Rain pattered and squalled in big, gusty drops against the
canvas roof. It really knew how to fucking rain in England. And it was damp all the time. The waterproof hadn't been invented that could keep this miserable climate from seeping into your clothes and your flesh and, eventually, into your bones. There were lots of things he liked about England, able to consider it in a more convivial mood. The booze. The women. The blackout. But the weather was awful. The climate was defeating. And they said that in France the weather was even worse. Compton wondered, seriously, if he would now ever get to see France. His father had fought with distinction in France. What a sorry fucking mess he was in. He tried to look at his watch, out of habit, but they'd taken it from his wrist and, anyway, the crystal had been smashed in the first part of his long night of London trouble, when he had wrestled the knife from the grip of that greasy fucking pimp before giving him what he had coming.

Fitzpatrick, Fitzpatrick. He must know something about the colonel. In the sorry condition he was in, it was hard enough to think straight, let alone to remember or plan. But he couldn't go in there naked, unarmed. There had to be something. Maybe it would come to him when he saw the man.

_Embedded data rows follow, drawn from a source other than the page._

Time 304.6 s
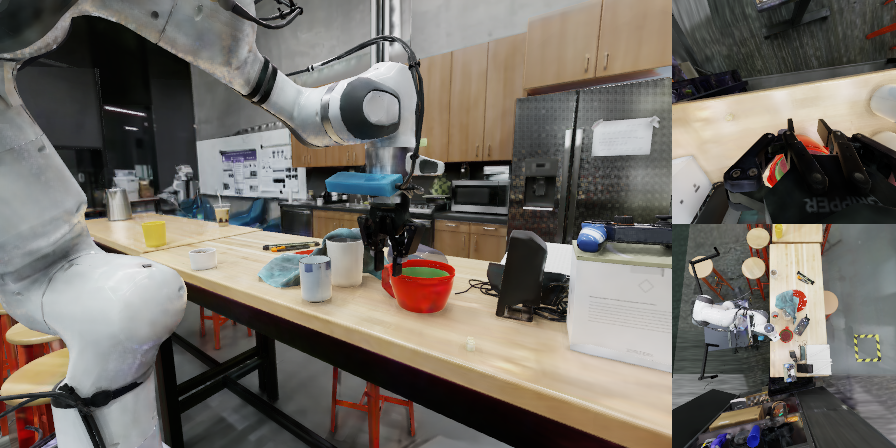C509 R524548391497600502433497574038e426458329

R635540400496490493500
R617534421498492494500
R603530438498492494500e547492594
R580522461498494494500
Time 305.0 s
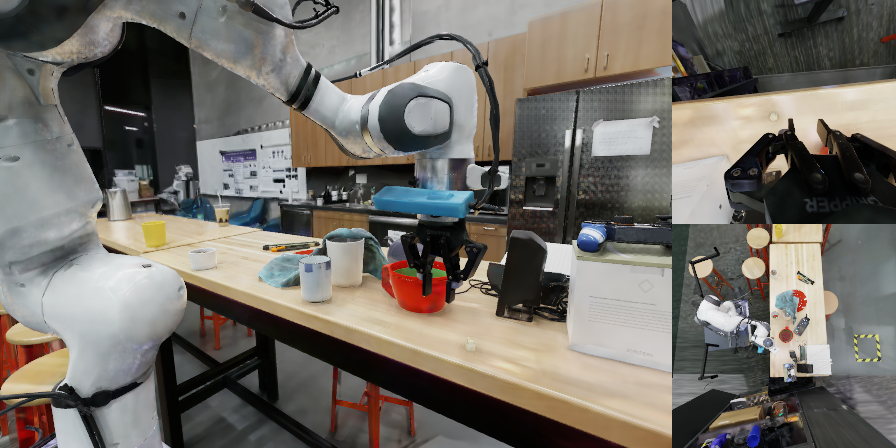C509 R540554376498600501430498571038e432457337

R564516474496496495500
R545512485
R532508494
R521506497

He could smell bacon cooking on the long iron skillets in the kitchen block. He could smell hot bacon fat and eggs frying in the fat left on the skillets from the soft rinds of tender hogs. He could hear the banter of the Negro cooks, growing more cheerful as they snaffled themselves a morsel
of pork belly and their senses wakened and stirred to the hot rhythms of a busy kitchen shift. In truth, though, they sounded more subdued than usual. Or maybe that was just him. He could smell bread and coffee, too, as the camp stirred into life long before the reluctant coming of another miserable English dawn. And he could hear an approaching column of marching men, weariness evident in the trudge of their boots and the creak of leather and canvas under rain capes as they laboured home after a field exercise. It was breakfast and then bed for those troops, the snug and blissful reward well earned for the hard routine of bivouacs and field rations high up on Dartmoor. They'd have been up there for seventy-two hours, lying low in the day and fighting at night. Learning by touch the contours of unfamiliar territory. Making the hostile terrain their friend, their advantage. They were becoming soldiers. Christ, who was he kidding? They had become soldiers, hadn't they?